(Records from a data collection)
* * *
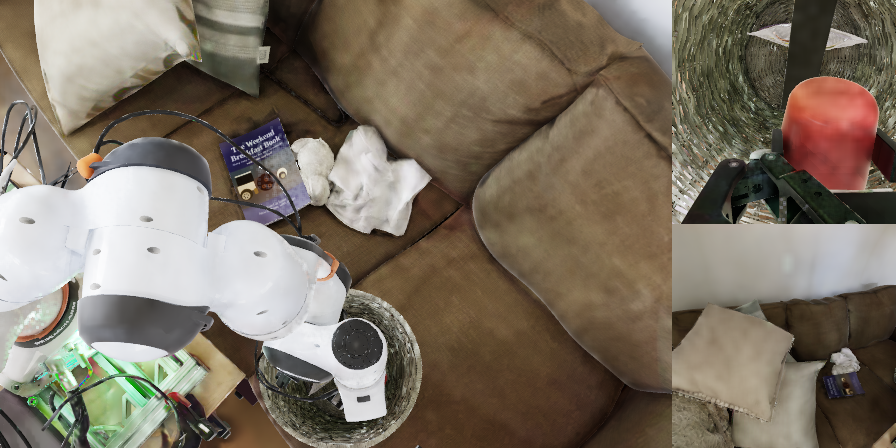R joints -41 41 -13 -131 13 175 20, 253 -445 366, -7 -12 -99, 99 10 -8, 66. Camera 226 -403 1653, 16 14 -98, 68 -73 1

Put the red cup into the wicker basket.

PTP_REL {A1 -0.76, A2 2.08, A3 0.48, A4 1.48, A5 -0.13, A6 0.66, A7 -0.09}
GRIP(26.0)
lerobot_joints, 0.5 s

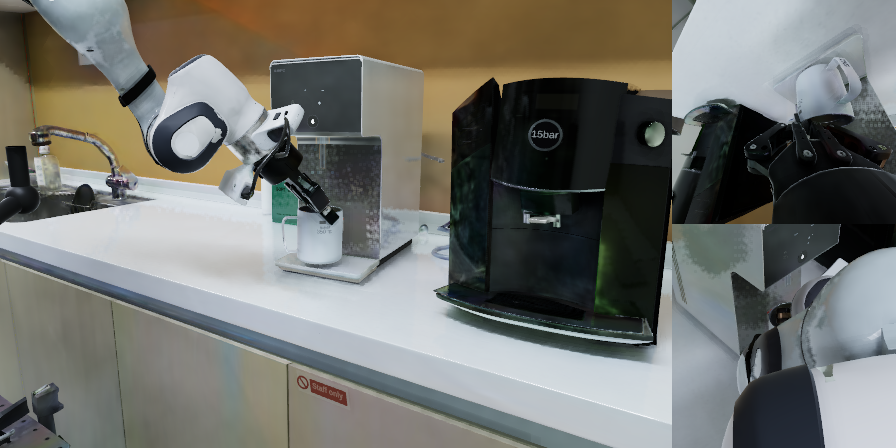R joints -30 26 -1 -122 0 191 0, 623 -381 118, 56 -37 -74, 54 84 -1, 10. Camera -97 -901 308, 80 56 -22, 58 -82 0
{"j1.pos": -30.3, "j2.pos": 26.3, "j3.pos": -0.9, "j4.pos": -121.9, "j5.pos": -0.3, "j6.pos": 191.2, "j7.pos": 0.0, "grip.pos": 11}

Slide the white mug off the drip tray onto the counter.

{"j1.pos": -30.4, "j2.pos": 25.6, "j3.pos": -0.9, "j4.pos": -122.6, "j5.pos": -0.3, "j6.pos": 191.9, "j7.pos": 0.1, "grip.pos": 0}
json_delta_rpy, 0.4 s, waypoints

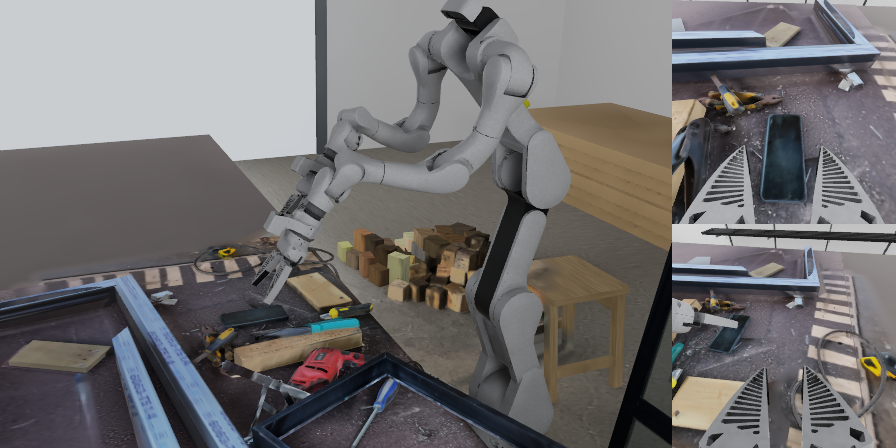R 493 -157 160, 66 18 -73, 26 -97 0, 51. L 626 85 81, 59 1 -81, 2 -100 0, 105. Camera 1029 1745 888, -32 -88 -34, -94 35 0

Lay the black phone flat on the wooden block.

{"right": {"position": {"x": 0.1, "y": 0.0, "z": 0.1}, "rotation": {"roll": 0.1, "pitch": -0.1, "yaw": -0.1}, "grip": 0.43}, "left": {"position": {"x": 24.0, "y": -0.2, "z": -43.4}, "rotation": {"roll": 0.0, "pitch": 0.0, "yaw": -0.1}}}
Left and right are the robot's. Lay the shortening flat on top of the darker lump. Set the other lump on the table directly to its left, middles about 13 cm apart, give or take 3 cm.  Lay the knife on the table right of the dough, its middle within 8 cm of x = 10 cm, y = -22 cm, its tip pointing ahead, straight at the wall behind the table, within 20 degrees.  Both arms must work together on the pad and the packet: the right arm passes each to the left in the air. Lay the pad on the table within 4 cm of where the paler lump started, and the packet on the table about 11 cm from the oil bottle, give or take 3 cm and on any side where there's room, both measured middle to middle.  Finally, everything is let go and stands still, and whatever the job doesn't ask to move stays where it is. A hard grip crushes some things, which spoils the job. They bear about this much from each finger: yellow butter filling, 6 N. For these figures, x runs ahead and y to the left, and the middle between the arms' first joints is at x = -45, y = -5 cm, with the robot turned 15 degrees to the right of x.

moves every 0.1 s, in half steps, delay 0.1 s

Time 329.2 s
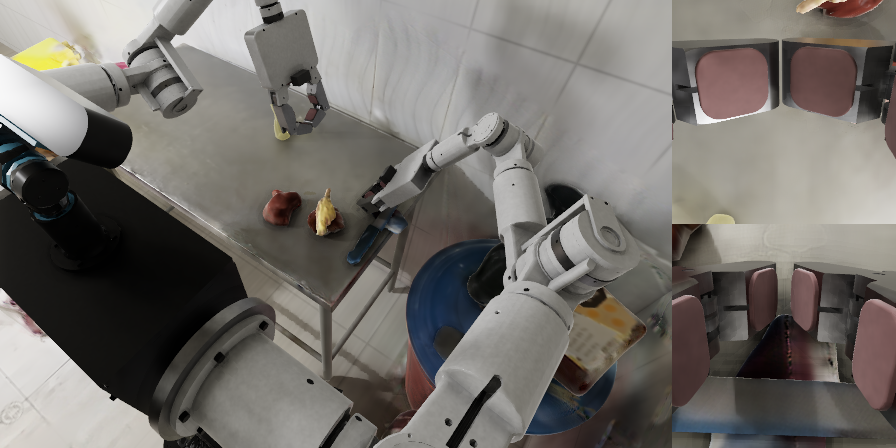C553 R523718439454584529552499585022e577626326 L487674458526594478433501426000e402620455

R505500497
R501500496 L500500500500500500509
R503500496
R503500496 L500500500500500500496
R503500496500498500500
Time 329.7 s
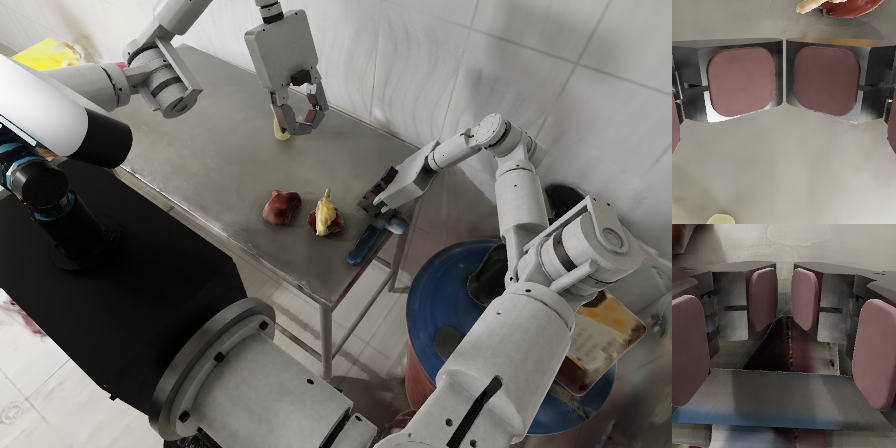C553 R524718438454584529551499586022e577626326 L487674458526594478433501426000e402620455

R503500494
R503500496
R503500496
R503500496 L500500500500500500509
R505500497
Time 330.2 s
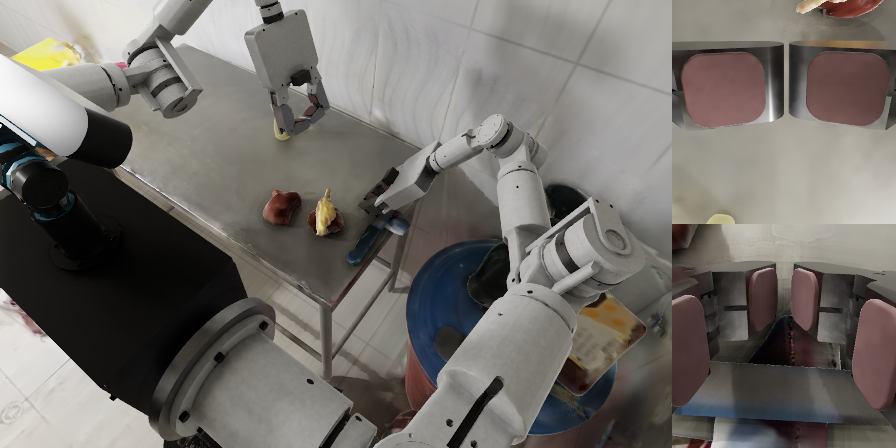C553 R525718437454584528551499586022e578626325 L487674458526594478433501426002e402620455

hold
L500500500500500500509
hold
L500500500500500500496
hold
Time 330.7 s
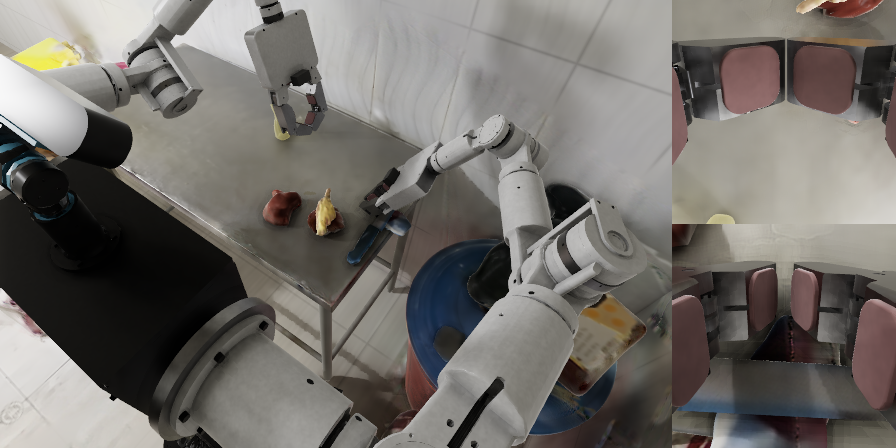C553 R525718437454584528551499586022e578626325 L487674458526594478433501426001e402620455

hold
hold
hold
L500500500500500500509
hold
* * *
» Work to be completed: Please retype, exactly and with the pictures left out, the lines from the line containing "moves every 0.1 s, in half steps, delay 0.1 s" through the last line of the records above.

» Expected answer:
moves every 0.1 s, in half steps, delay 0.1 s

Time 329.2 s
C553 R523718439454584529552499585022e577626326 L487674458526594478433501426000e402620455

R505500497
R501500496 L500500500500500500509
R503500496
R503500496 L500500500500500500496
R503500496500498500500
Time 329.7 s
C553 R524718438454584529551499586022e577626326 L487674458526594478433501426000e402620455

R503500494
R503500496
R503500496
R503500496 L500500500500500500509
R505500497
Time 330.2 s
C553 R525718437454584528551499586022e578626325 L487674458526594478433501426002e402620455

hold
L500500500500500500509
hold
L500500500500500500496
hold
Time 330.7 s
C553 R525718437454584528551499586022e578626325 L487674458526594478433501426001e402620455

hold
hold
hold
L500500500500500500509
hold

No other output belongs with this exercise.